If iconoclasm depended on a gesture, it would be the extinguishing of an impossible light.

If it depended on an image, it would be a stone thrown at its very centre: ‘masked, taciturn and proscribed’, as Roger Caillois said.

If it depended on someone, it would be the hand that recognises and lies, shelters and destroys, snatches away and offers, reveals and hides.

There is an archive in which an infinite number of small stones, practically indistinguishable shards, are deposited. Their telluric origin reduces them to an extensive grisaille. They rest in neatly separated rows.
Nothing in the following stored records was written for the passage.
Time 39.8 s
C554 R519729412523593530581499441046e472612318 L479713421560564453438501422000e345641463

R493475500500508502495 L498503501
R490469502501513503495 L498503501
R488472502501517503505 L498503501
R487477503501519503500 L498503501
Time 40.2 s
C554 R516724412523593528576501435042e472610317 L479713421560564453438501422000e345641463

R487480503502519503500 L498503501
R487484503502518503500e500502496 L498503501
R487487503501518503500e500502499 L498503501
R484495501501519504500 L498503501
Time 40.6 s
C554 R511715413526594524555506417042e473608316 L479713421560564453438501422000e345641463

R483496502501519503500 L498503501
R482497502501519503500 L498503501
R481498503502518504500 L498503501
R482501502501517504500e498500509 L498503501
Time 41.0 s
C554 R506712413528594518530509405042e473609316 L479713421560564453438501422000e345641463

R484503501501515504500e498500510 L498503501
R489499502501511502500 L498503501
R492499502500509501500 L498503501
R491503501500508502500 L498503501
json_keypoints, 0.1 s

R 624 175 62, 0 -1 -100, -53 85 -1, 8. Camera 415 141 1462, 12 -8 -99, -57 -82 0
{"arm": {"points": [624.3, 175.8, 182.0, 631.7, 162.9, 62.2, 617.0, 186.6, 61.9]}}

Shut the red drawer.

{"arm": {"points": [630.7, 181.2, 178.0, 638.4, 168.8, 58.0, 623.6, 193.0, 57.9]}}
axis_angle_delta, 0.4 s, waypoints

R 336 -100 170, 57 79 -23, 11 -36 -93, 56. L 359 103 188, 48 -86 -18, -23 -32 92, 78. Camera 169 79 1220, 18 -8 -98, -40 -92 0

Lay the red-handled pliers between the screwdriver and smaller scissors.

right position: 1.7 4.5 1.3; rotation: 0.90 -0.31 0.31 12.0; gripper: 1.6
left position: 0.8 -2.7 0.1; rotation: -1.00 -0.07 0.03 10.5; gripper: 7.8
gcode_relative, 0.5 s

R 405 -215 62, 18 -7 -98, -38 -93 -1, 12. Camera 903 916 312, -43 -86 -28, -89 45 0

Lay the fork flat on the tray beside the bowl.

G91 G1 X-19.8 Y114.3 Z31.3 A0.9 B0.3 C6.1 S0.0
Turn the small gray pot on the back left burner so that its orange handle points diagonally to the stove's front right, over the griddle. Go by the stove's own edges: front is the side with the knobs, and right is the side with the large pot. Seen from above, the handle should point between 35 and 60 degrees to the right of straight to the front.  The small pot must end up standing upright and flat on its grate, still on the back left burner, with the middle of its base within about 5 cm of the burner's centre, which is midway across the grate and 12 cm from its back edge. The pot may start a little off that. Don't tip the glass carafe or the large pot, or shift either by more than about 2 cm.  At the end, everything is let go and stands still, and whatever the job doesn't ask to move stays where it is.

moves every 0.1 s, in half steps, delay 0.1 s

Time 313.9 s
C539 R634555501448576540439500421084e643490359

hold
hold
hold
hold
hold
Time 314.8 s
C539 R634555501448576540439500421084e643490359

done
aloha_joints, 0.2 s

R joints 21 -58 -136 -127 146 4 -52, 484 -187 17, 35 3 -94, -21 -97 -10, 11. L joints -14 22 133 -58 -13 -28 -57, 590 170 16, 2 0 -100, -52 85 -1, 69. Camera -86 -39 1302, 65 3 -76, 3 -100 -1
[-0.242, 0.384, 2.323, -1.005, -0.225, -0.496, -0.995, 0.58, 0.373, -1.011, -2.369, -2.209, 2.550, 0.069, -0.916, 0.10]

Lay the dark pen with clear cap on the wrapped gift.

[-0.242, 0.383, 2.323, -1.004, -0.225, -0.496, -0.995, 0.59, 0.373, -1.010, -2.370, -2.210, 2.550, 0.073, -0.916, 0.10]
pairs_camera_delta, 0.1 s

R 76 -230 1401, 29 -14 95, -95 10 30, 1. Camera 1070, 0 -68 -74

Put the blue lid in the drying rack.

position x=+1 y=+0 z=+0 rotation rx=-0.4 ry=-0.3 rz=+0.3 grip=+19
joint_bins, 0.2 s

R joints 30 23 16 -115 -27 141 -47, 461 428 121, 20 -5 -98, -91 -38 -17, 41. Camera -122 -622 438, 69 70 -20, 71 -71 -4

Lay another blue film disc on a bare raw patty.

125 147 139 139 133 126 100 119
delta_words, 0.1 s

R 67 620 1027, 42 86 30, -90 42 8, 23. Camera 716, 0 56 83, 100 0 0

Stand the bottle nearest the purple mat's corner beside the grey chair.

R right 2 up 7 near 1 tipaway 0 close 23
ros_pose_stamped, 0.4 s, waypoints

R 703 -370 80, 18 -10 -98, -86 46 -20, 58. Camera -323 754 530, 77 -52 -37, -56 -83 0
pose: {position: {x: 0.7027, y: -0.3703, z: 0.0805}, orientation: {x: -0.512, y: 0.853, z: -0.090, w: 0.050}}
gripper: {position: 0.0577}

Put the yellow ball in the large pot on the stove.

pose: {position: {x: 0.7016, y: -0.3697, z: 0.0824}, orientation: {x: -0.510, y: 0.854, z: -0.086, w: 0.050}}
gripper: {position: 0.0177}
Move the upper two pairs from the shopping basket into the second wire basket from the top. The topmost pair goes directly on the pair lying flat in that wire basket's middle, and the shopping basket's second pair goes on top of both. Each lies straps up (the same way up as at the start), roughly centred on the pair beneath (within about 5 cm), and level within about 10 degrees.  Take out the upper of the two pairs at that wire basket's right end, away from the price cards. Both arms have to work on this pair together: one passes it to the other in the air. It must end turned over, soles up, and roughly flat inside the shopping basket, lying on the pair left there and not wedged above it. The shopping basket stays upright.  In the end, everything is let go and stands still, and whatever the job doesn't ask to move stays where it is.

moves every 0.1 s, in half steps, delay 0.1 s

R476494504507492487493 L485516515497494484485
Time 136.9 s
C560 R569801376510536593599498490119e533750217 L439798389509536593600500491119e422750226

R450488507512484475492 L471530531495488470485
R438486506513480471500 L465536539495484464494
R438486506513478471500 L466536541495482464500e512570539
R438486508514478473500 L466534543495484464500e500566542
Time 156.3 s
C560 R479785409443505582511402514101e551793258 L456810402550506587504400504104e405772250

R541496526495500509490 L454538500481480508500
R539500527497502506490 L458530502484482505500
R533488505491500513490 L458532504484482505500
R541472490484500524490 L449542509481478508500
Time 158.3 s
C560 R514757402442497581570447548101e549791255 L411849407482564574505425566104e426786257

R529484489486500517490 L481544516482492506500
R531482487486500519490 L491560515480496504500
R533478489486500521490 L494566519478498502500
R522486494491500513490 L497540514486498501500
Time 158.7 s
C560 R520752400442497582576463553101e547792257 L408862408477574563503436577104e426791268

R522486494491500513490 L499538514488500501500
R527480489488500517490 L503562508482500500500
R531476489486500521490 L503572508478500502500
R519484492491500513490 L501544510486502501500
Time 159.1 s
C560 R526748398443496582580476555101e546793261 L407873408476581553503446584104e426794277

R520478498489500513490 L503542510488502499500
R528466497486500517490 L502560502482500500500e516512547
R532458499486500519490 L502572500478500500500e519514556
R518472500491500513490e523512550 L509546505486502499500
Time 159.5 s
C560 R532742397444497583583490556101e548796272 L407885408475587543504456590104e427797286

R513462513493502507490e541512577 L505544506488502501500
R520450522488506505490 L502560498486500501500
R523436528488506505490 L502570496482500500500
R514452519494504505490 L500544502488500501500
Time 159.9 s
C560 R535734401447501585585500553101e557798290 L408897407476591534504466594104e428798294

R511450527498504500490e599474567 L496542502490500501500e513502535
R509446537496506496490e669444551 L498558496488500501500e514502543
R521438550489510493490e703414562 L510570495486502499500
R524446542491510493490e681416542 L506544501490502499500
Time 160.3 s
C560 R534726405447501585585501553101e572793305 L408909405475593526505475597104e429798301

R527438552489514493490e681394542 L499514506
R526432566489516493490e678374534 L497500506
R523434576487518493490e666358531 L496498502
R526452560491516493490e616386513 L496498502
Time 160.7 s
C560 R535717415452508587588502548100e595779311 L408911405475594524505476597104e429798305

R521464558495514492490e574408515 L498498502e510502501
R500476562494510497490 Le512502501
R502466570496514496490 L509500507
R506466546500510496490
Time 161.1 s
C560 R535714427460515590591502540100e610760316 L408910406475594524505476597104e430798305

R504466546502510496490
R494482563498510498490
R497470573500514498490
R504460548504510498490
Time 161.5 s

On metal shelves that resonate with the slightest shake, in a tinkling whispered by a choir that resists lethargy. Their arrangement does not follow an index: each stone has its corresponding image, hanging over it. The image, a plastic-covered photograph, reveals the origin of each rocky fragment.

The swarm of snapshots includes images of statues torn down amid exultant joy (no one celebrates a death like that unless it is the death of a vanquished enemy); there are dismembered and abandoned monuments, bodiless heads and headless bodies. Scattered pieces of limestone and diorite. Concrete, marbles and granites. There are other types of images, too: photos of raised hands holding stones. Each stone fits the palm of the hand, examines it and merges in its destiny. It is the moment before being thrown at that statue which has not yet succumbed. Never has there been such confidence and ingenuity in a single gesture.

The stone hits the statue and produces a shard: another fragment. An accomplice in the end of one image and the birth of another. You could say that the two stones are one, though in different times, run through by a blow.

A stone that is seed and fruit (or the botany of revolution).